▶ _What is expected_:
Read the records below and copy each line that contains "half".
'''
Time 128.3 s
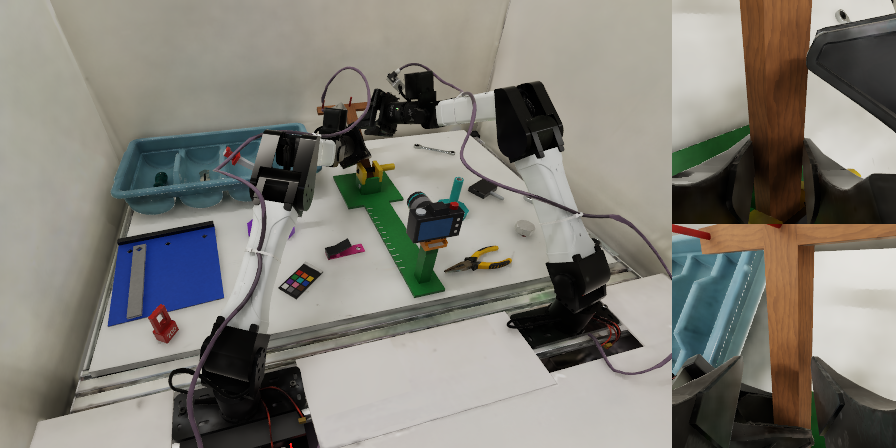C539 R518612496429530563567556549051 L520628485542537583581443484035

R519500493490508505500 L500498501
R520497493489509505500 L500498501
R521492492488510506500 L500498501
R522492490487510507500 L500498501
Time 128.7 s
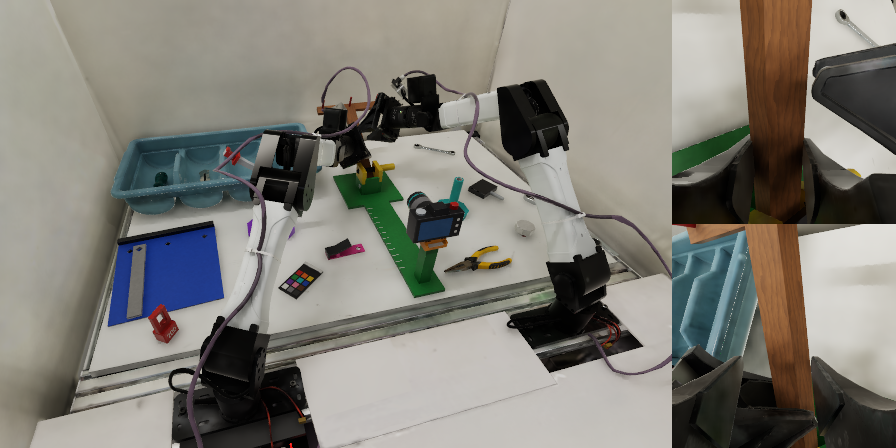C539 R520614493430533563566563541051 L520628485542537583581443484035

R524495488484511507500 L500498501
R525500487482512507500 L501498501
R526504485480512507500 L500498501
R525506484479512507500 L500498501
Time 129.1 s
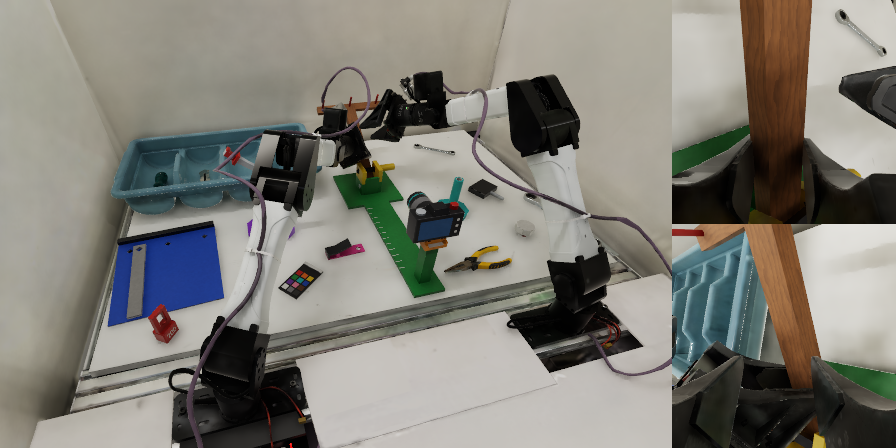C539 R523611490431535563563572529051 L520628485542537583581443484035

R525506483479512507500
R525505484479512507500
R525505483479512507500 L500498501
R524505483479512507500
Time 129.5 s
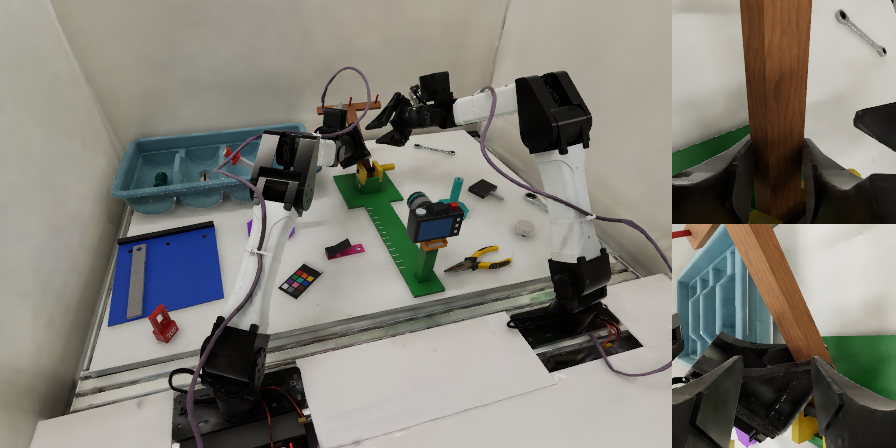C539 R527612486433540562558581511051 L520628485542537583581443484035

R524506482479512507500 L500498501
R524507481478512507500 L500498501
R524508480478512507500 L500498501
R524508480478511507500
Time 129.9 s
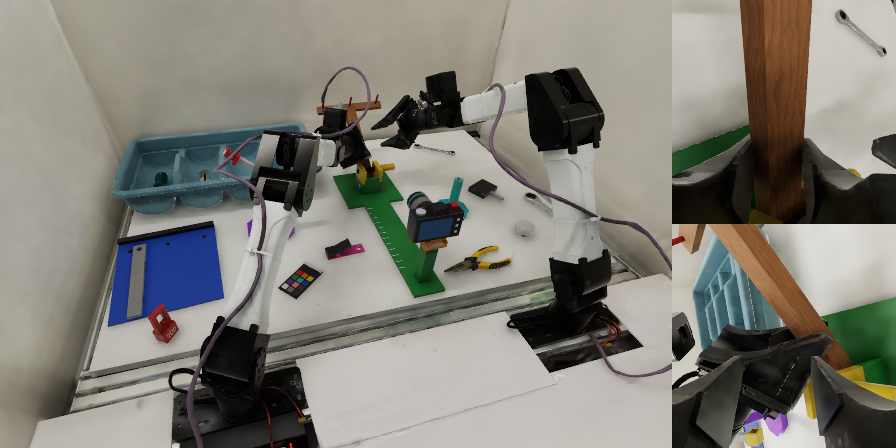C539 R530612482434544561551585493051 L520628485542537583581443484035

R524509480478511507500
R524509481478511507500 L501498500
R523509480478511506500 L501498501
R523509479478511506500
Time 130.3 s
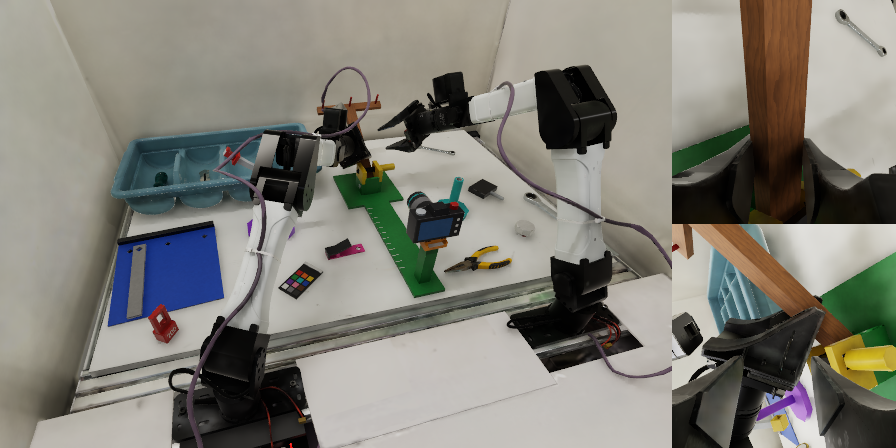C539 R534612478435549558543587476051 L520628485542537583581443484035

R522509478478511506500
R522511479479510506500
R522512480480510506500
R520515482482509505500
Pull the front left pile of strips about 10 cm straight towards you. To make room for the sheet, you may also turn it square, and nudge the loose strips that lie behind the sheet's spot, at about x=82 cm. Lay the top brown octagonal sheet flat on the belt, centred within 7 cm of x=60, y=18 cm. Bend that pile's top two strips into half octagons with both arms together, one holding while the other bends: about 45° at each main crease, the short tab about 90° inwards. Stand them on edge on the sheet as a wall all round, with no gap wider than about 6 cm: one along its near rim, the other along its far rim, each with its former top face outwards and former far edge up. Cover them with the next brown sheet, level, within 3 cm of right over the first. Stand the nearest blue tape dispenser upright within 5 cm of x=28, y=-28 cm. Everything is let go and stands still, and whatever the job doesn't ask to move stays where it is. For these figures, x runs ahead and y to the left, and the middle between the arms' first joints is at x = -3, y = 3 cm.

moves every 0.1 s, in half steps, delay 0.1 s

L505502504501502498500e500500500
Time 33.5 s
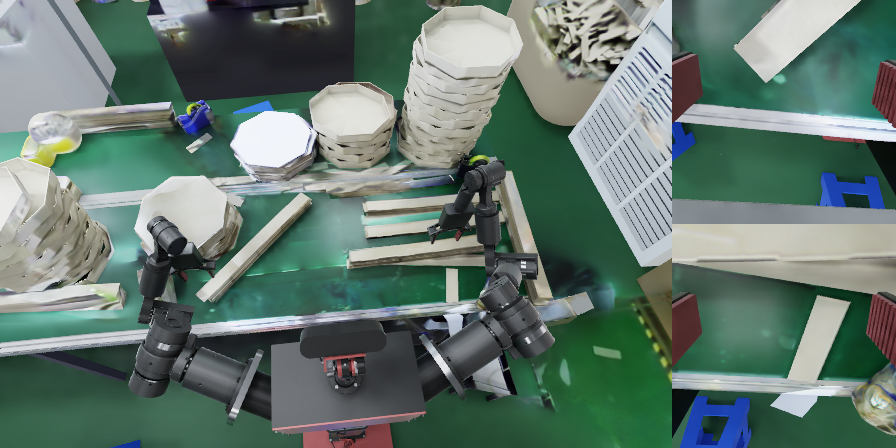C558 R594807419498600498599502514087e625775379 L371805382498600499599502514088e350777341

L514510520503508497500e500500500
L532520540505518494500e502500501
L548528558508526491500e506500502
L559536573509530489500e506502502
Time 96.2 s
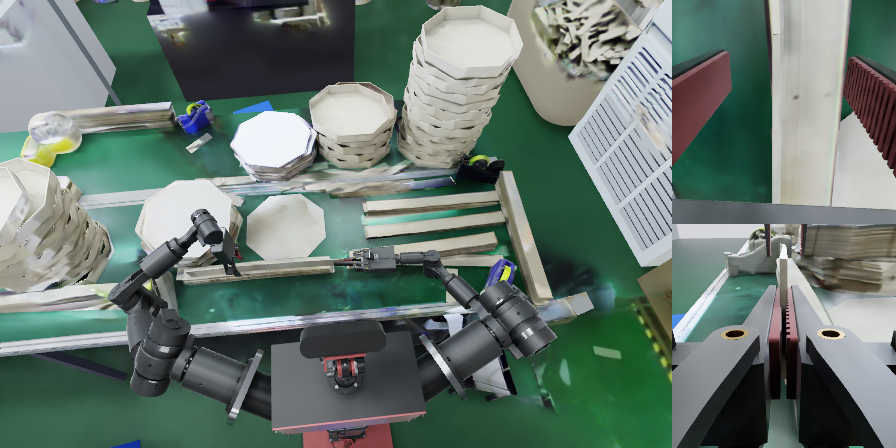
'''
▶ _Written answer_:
Pull the front left pile of strips about 10 cm straight towards you. To make room for the sheet, you may also turn it square, and nudge the loose strips that lie behind the sheet's spot, at about x=82 cm. Lay the top brown octagonal sheet flat on the belt, centred within 7 cm of x=60, y=18 cm. Bend that pile's top two strips into half octagons with both arms together, one holding while the other bends: about 45° at each main crease, the short tab about 90° inwards. Stand them on edge on the sheet as a wall all round, with no gap wider than about 6 cm: one along its near rim, the other along its far rim, each with its former top face outwards and former far edge up. Cover them with the next brown sheet, level, within 3 cm of right over the first. Stand the nearest blue tape dispenser upright within 5 cm of x=28, y=-28 cm. Everything is let go and stands still, and whatever the job doesn't ask to move stays where it is. For these figures, x runs ahead and y to the left, and the middle between the arms' first joints is at x = -3, y = 3 cm.
moves every 0.1 s, in half steps, delay 0.1 s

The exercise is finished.